Nexova provides expert fiduciary solutions tailored to the needs of Swiss startups and SMEs. With our extensive experience in Swiss tax compliance and financial planning, we provide comprehensive support in selecting, managing, and transitioning occupational pension funds, enabling you to focus on your core business operations while we take care of the rest.

Beyond pension fund management, we also support your company in navigating the broader landscape of Swiss employment law and social security obligations. This includes everything from ensuring compliance with mandatory social insurance contributions to advising on employee benefits and payroll accounting. Nexova provides a truly comprehensive approach to employee financial management.

By partnering with Nexova, your company gains access to industry expertise, strategic guidance, and efficient administrative support, making pension fund management easier, more compliant, and financially sustainable.

Why wait? Contact us today for a free consultation and discover how we can simplify your company’s pension management.

FAQ

Answers at a click

Who is required to have a pension fund in Switzerland?

Employers must provide a pension fund for employees who:

– Are subject to AHV (applies from 1st January of the year after they turn 17).
– Earn more than CHF 22,680 per year (as of 2025).
– Have an indefinite contract or a fixed-term contract longer than three months.

Self-employed individuals are not required to have a pension fund but may voluntarily opt into one.

If my company is part of a professional association, am I required to use its pension fund?

Not necessarily. While some professional associations require their members to participate in their occupational pension scheme, in many cases, companies are allowed to opt out and choose a different pension provider. However, the specific rules depend on the association’s statutes and agreements. Employers should review their contractual obligations and, if needed, consult a legal expert or pension advisor before making a switch.

How quickly must employers join a pension fund after their obligation comes into effect?

Employers join a registered pension fund as soon as they become subject to the mandatory occupational pension obligation. This means that once an employee earns more than CHF 22,680 per year (as of 2025) and has a contract exceeding three months, the employer is required to register with a pension fund without delay.
The AHV compensation fund conducts checks to ensure compliance. If an employer is found to be non-compliant, they will receive a formal request to join a pension fund within two months.
(Art. 11 BVG)

What happens if a company fails to meet its obligations?

Companies that do not comply with mandatory pension fund requirements risk:

Financial penalties imposed by supervisory authorities.
– Legal liability for unpaid contributions, which may need to be paid retroactively.
– Reputational damage that could impact employee trust and business operations.

The AHV office and pension fund regulators monitor compliance. Failure to comply results in the AHV compensation fund reporting the employer to the BVG Substitute Occupational Pension Fund, which will automatically register the company retroactively. Employers who deliberately evade this requirement or attempt to bypass registration may face legal consequences, as non-compliance is considered a criminal offense.

Can self-employed individuals opt into a pension fund?

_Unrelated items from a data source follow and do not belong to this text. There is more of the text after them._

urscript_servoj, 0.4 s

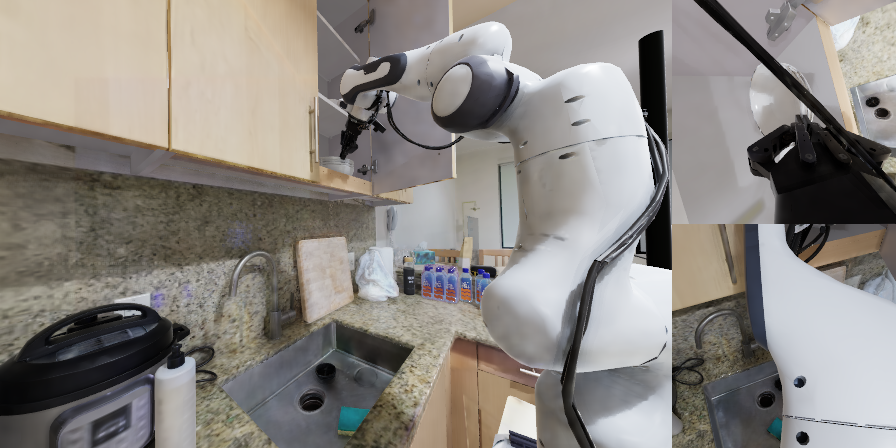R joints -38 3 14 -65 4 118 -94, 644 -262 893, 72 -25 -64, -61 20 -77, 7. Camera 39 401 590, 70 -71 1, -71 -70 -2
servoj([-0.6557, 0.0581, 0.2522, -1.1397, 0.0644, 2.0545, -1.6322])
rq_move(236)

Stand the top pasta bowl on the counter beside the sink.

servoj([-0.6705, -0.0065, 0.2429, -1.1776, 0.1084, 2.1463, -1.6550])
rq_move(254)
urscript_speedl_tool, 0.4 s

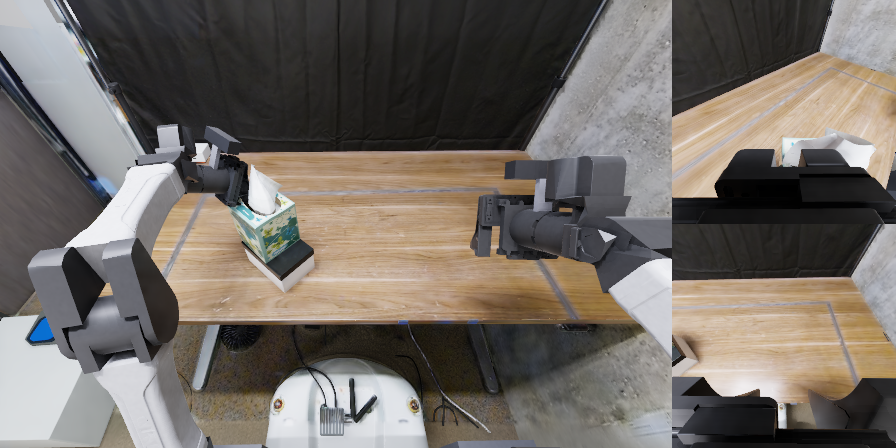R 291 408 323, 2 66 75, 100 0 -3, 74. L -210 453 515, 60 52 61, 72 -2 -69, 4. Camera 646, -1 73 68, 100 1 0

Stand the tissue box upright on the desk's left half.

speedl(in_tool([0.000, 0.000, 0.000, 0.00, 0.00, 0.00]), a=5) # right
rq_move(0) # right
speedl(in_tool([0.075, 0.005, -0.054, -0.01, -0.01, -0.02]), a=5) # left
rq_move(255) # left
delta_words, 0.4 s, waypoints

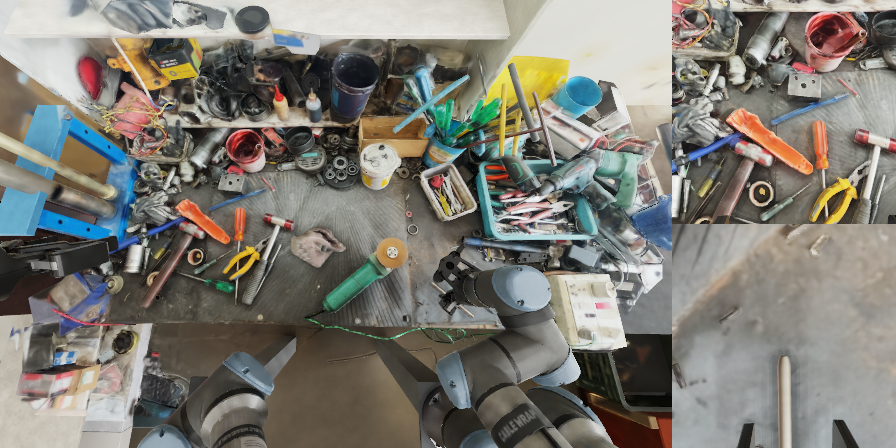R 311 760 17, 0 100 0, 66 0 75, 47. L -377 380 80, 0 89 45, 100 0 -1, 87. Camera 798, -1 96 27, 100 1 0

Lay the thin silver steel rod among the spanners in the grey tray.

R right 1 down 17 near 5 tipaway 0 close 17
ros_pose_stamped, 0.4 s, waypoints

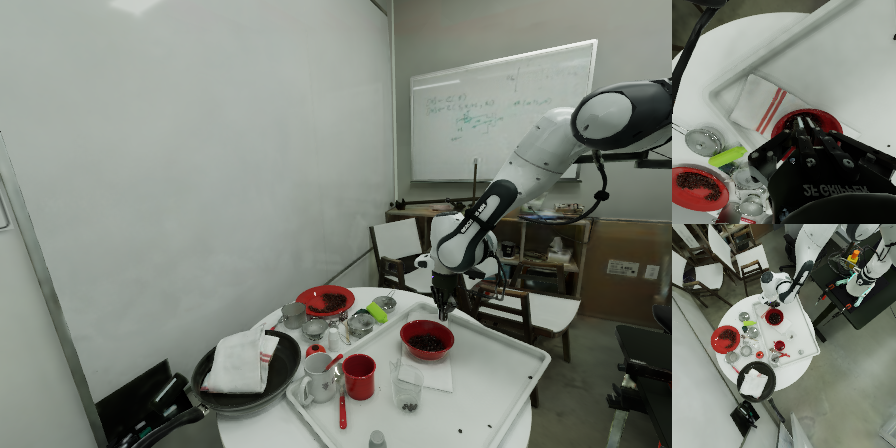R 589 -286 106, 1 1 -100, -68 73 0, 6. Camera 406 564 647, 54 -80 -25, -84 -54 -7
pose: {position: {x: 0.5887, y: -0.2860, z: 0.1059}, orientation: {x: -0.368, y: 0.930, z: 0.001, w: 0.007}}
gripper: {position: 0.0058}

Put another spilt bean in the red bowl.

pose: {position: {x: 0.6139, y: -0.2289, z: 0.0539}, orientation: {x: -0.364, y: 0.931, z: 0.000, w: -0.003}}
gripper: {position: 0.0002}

Yes, self-employed individuals can voluntarily join a pension fund, but they are not required to do so. They have the option to:

– Join a professional association’s pension fund, if available.
– Contribute to the BVG Substitute Occupational Pension Fund, which is open to all self-employed persons.
– Set up a private 3rd pillar retirement savings plan to supplement their future income.

Do pension funds have an official certification or quality assurance?

Switzerland does not have a single certification of quality for pension funds, but pension funds must comply with BVG (Swiss Occupational Pensions Act) regulations.